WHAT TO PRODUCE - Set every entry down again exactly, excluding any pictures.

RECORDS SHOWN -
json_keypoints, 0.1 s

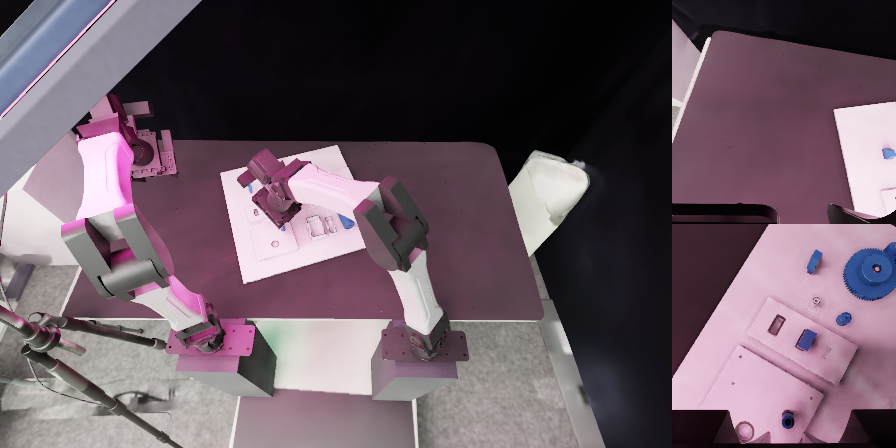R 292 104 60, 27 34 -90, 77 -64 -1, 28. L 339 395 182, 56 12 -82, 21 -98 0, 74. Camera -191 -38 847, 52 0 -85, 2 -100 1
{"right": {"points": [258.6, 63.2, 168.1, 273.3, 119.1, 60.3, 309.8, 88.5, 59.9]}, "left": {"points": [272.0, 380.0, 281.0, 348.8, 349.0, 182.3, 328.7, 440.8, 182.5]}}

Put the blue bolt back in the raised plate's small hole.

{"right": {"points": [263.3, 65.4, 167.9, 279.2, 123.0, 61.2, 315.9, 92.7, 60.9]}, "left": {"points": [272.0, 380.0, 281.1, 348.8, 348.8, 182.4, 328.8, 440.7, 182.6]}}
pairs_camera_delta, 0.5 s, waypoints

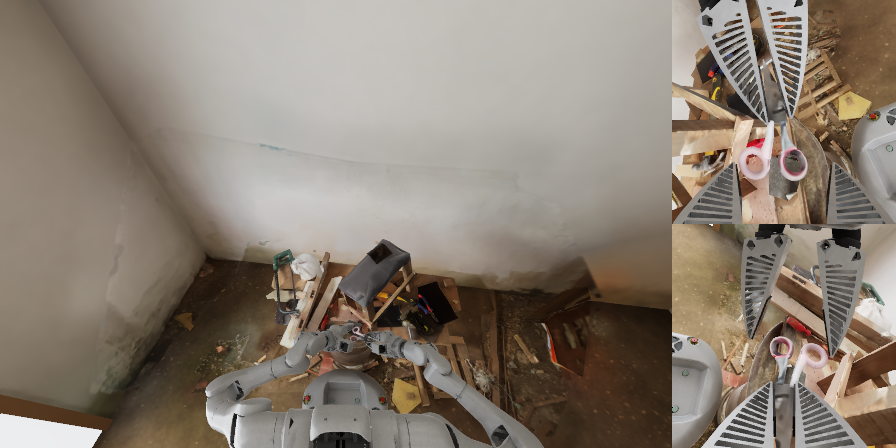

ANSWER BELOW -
json_keypoints, 0.1 s

R 292 104 60, 27 34 -90, 77 -64 -1, 28. L 339 395 182, 56 12 -82, 21 -98 0, 74. Camera -191 -38 847, 52 0 -85, 2 -100 1
{"right": {"points": [258.6, 63.2, 168.1, 273.3, 119.1, 60.3, 309.8, 88.5, 59.9]}, "left": {"points": [272.0, 380.0, 281.0, 348.8, 349.0, 182.3, 328.7, 440.8, 182.5]}}

Put the blue bolt back in the raised plate's small hole.

{"right": {"points": [263.3, 65.4, 167.9, 279.2, 123.0, 61.2, 315.9, 92.7, 60.9]}, "left": {"points": [272.0, 380.0, 281.1, 348.8, 348.8, 182.4, 328.8, 440.7, 182.6]}}
pairs_camera_delta, 0.5 s, waypoints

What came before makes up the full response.